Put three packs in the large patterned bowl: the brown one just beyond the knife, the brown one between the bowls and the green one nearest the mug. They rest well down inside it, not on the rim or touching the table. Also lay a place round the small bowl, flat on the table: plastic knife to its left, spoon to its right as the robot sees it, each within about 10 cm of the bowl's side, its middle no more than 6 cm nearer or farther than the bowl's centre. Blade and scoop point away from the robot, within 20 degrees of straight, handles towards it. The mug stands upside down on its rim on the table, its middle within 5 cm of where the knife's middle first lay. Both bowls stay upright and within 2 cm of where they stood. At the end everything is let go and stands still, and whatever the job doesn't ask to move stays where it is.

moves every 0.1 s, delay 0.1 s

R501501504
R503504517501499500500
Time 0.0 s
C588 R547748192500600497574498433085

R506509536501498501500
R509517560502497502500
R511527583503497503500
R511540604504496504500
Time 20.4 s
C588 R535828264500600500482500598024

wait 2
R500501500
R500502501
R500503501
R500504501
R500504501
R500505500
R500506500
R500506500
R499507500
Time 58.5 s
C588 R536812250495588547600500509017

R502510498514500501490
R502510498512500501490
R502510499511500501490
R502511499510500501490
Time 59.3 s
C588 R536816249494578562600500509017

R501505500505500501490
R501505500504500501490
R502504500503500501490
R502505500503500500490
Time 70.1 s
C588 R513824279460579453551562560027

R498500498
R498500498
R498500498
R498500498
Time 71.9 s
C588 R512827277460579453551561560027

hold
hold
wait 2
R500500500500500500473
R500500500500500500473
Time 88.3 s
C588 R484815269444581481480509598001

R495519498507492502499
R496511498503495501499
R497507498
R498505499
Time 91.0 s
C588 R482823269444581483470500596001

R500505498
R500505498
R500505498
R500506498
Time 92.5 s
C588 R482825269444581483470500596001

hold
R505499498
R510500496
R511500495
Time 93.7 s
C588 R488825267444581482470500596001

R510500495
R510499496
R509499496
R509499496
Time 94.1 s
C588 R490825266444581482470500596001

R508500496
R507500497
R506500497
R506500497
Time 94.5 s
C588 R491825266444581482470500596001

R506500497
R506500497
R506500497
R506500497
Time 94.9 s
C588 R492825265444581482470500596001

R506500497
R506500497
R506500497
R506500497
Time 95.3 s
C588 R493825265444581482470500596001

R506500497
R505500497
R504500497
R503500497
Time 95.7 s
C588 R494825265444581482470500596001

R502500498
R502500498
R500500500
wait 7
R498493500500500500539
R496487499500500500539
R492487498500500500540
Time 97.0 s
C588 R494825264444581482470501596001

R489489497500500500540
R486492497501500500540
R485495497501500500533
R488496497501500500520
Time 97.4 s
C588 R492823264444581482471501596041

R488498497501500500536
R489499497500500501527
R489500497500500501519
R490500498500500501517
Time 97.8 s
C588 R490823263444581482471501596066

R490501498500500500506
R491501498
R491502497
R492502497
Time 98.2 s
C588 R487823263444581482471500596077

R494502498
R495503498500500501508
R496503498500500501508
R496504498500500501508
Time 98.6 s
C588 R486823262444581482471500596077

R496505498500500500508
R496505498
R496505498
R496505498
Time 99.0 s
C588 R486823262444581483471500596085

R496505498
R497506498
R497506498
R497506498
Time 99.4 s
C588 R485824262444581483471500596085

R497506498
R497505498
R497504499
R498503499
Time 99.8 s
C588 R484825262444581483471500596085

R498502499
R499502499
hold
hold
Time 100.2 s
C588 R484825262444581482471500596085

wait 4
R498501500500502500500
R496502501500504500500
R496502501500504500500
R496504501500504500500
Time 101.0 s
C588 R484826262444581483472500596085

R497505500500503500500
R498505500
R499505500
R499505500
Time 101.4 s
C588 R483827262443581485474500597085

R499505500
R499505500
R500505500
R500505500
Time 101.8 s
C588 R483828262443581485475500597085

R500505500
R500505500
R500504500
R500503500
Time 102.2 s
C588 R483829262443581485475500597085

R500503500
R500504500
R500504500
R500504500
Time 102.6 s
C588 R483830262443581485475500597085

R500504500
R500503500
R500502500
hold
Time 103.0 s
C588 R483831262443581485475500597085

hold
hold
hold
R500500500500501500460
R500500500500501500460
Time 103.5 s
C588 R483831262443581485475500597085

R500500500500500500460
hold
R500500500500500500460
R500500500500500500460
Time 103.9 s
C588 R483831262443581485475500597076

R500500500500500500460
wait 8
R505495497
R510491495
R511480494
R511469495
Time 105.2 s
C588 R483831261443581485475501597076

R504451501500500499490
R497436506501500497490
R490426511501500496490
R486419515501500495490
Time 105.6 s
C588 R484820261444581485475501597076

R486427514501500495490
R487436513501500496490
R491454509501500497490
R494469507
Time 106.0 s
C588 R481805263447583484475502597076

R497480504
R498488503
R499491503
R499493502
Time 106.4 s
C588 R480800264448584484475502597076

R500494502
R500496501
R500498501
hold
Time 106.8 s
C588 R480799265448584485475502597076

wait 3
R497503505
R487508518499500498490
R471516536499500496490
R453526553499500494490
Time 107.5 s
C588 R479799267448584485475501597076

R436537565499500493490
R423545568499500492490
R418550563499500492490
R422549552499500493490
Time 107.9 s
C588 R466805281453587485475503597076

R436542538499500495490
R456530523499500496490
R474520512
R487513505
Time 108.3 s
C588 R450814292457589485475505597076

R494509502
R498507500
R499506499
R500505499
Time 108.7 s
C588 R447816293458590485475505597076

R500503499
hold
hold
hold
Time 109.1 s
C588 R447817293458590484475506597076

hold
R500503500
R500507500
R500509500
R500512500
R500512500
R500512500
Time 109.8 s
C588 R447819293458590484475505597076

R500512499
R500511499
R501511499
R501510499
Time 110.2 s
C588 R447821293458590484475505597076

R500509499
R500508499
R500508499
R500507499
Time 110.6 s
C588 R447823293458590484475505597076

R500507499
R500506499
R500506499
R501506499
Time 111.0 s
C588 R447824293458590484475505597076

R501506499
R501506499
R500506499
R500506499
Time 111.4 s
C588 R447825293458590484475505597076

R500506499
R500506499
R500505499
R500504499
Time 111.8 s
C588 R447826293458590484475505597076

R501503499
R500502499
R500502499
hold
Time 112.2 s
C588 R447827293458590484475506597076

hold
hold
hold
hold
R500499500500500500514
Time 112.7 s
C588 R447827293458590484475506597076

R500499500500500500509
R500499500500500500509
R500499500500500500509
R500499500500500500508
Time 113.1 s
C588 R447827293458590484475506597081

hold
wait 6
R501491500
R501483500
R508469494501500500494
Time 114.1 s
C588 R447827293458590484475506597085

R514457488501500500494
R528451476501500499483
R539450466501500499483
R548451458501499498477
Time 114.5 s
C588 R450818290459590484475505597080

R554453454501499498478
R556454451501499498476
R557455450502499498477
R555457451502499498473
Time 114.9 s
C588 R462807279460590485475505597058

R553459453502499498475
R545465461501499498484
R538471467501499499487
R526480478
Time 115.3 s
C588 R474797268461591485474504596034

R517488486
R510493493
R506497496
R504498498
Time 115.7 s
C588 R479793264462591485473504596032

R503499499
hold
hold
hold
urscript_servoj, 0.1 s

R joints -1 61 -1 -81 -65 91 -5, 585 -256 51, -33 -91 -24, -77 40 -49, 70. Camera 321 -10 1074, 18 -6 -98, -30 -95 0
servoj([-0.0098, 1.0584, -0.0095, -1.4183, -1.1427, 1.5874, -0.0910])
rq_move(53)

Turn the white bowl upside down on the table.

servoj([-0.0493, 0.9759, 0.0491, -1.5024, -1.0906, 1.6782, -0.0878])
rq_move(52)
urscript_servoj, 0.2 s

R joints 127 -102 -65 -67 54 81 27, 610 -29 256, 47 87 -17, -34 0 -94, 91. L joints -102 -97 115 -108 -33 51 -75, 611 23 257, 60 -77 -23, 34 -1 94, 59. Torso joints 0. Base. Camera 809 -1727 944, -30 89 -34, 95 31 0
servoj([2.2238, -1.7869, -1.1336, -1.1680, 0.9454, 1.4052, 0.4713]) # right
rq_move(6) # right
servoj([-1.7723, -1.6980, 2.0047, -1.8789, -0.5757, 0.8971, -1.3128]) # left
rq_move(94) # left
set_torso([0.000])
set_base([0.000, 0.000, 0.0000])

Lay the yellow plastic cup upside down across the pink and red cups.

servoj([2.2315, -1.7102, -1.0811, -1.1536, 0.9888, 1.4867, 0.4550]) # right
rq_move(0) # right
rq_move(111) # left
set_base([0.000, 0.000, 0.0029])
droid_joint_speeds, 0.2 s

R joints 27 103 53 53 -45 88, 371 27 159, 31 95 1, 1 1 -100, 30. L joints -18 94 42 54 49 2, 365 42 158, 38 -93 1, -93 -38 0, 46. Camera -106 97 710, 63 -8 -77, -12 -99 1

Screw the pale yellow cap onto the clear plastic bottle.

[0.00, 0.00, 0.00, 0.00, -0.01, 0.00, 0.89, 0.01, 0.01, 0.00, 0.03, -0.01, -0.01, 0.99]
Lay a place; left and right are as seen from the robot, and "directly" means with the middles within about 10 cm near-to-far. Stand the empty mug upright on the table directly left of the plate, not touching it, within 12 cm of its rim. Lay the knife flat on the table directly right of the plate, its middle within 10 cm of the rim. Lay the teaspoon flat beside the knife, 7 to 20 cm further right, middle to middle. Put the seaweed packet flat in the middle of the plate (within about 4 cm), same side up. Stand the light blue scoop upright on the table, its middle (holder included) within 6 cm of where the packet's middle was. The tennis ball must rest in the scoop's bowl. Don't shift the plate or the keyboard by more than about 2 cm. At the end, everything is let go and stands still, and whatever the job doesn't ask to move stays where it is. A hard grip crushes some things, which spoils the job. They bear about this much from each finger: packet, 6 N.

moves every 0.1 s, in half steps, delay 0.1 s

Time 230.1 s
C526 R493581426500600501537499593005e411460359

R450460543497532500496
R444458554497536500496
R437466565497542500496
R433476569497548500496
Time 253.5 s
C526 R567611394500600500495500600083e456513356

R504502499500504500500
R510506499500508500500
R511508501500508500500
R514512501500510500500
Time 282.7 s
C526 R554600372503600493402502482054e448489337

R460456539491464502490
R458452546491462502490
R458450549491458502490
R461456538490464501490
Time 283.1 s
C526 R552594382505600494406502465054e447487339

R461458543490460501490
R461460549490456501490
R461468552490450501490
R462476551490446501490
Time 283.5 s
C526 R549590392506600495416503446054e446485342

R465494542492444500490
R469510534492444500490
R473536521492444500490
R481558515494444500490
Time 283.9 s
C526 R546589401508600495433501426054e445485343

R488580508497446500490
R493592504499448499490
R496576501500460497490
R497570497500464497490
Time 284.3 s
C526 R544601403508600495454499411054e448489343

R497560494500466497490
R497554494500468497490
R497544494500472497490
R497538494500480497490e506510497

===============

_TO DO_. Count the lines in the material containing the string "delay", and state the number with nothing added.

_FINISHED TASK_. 2